At block 430, the 3D skeletons from all camera pairs for a subject 140 can be merged into a final 3D skeleton for the subject by averaging the matching triangulated 3D keypoints across all camera pairs. That said, different embodiments may utilize optimizations (e.g., based on camera location) so that image comparisons of a subset of all images captured at a given time (e.g. “Frame N” in FIG. 4) are compared. This can be repeated for all subjects 140 in the simulation system 100, resulting in a unique 3D skeleton for each subject 140.

At block 440, 3D skeletons of a current frame (“Frame N”) may be merged with corresponding skeletons of a previous frame (“Frame N−1”) to allow continuous identification (tracking) of an individual. The matching of 3D skeletons across frames can be done using a distance metric to identify the 3D skeleton in the previous frame closest to a 3D skeleton in the current frame. (This distance metric may be, for example, the same or similar to the distance metric used for matching skeletons across camera pairs.) These 3D skeletons tracked across multiple frames are known as “persistent” skeletons (as noted in FIG. 4). That said, new 3D skeletons for non-matched 3-D skeletons in the current frame may be counted among the persistent skeletons, and, as noted in block 450, previous persistent skeletons that have not been matched for a threshold amount of frames can be removed from the list of identified persistent skeletons.

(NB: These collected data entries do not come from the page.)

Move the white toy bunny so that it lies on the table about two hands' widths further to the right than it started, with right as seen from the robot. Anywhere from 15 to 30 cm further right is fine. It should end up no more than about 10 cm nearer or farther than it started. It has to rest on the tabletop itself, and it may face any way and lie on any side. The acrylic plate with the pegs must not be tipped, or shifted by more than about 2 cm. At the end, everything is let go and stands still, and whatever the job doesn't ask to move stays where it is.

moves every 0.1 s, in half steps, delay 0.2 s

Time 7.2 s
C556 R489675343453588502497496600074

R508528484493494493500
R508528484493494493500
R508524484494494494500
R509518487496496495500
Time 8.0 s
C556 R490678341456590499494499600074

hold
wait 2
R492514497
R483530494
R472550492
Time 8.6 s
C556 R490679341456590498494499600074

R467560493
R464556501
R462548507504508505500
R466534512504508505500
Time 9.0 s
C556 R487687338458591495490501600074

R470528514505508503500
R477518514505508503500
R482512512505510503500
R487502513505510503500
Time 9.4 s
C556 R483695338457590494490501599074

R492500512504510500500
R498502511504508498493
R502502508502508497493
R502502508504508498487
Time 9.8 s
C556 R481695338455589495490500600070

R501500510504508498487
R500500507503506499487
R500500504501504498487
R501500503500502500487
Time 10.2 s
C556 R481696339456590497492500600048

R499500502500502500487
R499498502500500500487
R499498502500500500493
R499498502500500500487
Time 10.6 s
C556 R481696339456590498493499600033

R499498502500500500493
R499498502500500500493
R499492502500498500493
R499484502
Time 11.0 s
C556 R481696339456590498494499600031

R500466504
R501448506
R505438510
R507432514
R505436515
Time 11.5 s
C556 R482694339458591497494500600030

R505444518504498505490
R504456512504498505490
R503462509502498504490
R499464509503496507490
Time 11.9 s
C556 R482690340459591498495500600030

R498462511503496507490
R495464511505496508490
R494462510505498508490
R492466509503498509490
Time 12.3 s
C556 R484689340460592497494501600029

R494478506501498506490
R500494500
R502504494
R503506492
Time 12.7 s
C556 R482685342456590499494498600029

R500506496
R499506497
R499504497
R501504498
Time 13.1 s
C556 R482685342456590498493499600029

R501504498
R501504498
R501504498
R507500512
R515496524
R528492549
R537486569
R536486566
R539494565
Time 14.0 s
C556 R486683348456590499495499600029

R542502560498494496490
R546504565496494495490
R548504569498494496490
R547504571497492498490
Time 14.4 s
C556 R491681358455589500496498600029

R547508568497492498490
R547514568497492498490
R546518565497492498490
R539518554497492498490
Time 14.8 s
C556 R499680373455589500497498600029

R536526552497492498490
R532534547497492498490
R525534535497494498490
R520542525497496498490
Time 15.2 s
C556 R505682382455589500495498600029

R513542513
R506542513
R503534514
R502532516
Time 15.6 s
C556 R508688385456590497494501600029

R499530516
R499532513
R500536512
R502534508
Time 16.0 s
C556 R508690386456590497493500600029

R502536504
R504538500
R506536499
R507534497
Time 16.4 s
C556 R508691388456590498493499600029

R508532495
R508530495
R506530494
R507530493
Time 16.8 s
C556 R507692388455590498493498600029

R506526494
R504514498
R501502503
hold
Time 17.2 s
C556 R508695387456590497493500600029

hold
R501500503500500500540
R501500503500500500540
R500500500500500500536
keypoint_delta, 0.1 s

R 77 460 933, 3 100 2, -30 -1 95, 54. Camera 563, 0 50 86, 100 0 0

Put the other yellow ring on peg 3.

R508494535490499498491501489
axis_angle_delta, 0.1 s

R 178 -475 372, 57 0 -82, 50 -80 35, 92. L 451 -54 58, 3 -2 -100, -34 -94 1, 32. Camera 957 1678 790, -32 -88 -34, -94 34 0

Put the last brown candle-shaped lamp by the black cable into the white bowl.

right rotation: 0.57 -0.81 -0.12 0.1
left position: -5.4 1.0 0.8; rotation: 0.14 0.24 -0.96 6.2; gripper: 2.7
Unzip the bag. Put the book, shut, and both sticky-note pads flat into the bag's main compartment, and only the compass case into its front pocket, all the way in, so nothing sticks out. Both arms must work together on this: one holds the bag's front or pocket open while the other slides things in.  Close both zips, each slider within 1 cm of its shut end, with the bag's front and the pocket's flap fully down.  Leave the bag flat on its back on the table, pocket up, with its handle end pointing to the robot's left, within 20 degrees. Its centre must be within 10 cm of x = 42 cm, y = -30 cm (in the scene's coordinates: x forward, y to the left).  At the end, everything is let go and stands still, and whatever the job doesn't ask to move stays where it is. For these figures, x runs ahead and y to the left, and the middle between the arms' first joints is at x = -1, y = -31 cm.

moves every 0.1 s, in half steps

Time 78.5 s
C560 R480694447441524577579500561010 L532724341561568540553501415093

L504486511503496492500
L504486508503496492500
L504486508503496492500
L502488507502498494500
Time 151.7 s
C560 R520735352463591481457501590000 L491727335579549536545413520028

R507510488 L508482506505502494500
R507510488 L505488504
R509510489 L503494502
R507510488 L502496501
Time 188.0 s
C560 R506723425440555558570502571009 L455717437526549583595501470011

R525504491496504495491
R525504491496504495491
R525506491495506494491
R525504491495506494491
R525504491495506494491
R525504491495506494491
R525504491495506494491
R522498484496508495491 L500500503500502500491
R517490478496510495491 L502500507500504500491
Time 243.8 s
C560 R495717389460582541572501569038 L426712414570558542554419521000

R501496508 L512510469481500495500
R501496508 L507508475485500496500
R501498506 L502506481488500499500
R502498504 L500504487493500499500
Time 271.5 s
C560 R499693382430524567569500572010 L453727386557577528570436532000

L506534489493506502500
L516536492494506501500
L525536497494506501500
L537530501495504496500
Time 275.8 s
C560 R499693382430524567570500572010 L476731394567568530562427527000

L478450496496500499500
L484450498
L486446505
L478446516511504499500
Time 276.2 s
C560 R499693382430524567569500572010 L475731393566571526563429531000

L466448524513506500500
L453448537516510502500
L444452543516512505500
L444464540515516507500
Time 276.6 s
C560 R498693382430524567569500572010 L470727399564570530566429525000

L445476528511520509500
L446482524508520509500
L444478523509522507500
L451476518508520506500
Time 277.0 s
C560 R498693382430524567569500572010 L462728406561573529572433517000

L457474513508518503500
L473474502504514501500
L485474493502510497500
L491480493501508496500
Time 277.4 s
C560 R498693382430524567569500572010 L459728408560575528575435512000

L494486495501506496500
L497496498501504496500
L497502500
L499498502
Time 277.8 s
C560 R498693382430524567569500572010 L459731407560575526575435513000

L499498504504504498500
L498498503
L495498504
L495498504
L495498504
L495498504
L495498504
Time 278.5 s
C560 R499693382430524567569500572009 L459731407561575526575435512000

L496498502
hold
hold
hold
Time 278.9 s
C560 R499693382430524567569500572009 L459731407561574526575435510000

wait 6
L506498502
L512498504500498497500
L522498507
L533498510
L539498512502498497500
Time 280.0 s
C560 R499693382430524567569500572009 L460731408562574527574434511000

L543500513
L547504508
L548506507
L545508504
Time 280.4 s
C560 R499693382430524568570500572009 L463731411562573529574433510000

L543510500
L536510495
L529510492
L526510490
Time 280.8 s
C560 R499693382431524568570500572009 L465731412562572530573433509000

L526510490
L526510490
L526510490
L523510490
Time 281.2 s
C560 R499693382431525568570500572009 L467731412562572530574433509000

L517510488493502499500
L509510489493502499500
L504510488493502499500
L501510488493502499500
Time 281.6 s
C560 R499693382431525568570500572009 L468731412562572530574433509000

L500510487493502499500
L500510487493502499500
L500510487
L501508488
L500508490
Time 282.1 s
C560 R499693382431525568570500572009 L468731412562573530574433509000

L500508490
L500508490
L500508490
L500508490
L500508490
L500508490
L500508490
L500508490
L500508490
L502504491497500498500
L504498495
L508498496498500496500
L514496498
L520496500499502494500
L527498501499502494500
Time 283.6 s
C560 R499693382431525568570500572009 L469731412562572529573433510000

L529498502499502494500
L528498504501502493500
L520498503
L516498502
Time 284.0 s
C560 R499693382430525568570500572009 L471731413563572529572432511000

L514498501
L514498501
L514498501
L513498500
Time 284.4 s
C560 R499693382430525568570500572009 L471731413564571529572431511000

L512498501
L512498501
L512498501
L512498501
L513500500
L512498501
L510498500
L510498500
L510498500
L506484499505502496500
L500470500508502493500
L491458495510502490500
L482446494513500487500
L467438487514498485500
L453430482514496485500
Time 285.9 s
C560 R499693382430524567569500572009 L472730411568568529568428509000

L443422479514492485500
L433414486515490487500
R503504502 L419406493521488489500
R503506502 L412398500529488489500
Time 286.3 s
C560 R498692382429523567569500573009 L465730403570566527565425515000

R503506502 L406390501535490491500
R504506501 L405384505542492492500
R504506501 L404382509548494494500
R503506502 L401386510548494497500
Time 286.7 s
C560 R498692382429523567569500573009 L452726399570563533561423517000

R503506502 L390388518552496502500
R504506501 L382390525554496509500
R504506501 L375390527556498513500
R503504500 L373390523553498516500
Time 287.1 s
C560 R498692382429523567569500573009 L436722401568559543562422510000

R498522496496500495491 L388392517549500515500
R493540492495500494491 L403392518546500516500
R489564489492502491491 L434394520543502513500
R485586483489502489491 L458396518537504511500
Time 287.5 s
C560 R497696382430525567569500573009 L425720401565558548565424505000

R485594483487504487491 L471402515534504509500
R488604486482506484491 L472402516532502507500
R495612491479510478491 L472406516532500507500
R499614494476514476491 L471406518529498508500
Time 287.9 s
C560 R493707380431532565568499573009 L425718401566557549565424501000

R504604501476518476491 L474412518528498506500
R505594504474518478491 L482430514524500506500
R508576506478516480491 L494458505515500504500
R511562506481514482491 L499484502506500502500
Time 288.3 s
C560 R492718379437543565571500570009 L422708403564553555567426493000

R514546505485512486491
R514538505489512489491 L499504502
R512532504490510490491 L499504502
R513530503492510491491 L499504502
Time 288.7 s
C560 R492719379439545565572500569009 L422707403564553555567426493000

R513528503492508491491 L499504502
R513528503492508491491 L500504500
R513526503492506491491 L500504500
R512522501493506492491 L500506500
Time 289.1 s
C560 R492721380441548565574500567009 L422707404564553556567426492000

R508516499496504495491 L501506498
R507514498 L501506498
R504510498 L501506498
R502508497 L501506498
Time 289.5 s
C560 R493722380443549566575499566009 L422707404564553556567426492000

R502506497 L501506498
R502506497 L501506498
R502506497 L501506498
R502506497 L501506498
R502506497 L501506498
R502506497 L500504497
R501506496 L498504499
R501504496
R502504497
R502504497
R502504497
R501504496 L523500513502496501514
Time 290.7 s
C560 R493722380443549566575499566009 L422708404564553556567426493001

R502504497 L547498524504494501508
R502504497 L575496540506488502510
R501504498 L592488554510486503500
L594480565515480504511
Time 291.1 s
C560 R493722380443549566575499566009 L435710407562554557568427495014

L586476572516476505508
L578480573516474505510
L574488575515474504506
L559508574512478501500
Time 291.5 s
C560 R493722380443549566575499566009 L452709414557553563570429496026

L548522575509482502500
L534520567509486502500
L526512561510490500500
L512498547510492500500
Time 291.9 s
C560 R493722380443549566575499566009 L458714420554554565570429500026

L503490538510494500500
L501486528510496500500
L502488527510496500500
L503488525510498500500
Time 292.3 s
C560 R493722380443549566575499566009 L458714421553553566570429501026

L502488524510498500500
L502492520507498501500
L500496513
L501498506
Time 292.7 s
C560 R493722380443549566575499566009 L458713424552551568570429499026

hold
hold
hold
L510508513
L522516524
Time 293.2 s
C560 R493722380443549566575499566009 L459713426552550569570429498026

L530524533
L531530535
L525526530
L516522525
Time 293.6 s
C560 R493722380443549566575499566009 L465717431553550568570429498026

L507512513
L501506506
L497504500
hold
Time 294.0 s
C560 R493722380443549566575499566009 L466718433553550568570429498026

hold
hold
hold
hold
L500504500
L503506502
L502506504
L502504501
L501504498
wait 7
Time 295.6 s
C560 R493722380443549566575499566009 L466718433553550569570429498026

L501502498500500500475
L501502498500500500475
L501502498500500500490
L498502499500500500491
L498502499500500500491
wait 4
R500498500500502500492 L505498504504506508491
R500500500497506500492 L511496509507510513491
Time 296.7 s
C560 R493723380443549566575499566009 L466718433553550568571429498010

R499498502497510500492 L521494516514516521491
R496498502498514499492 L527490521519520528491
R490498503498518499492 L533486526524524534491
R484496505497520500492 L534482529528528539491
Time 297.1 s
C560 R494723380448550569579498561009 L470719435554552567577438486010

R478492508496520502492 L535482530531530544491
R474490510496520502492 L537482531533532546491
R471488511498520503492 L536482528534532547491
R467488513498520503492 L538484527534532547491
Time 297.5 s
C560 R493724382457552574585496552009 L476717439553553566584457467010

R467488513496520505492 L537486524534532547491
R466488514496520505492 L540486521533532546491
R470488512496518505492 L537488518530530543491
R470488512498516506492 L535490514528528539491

Finally, at block 460, the set of persistent skeletons identified in the simulation volume 135 can then be passed to the server 170, which can then display the resulting 3D skeletons as indicated in FIG. 3 (at block 350). In alternative embodiments, alternative algorithms for thresholding and/or best match identification may be utilized.

The use of the output 3D skeleton in a simulation game engine may require converting the format of the 3D skeletons to an acceptable format for a simulation game engine to render an avatar in the visualization. Inverse kinematic algorithms may be utilized to map the 3D skeleton to a rigid body skeleton (using, for example, a point-and-rotation model). Additional or alternative means for mapping may be utilized, depending on the information and formatting of the 3D skeleton and required inputs for the simulation game engine.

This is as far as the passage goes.